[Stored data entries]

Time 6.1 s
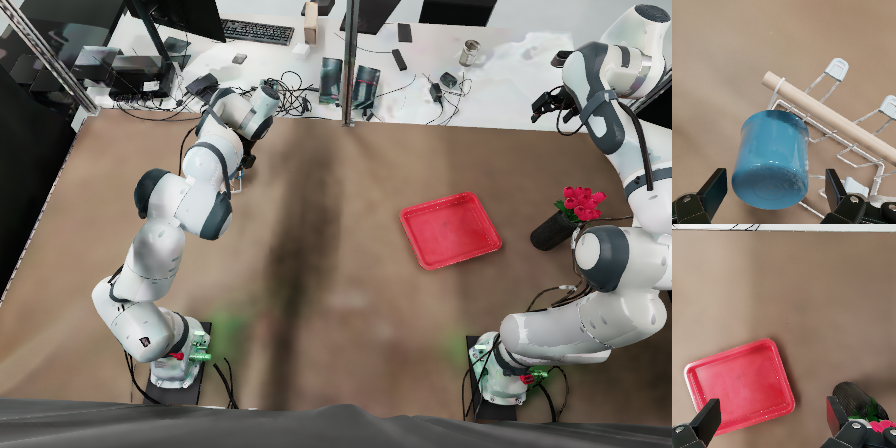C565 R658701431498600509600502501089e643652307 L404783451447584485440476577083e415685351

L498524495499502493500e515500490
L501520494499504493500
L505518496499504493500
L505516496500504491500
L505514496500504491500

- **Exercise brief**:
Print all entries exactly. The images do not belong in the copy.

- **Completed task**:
Time 6.1 s
C565 R658701431498600509600502501089e643652307 L404783451447584485440476577083e415685351

L498524495499502493500e515500490
L501520494499504493500
L505518496499504493500
L505516496500504491500
L505514496500504491500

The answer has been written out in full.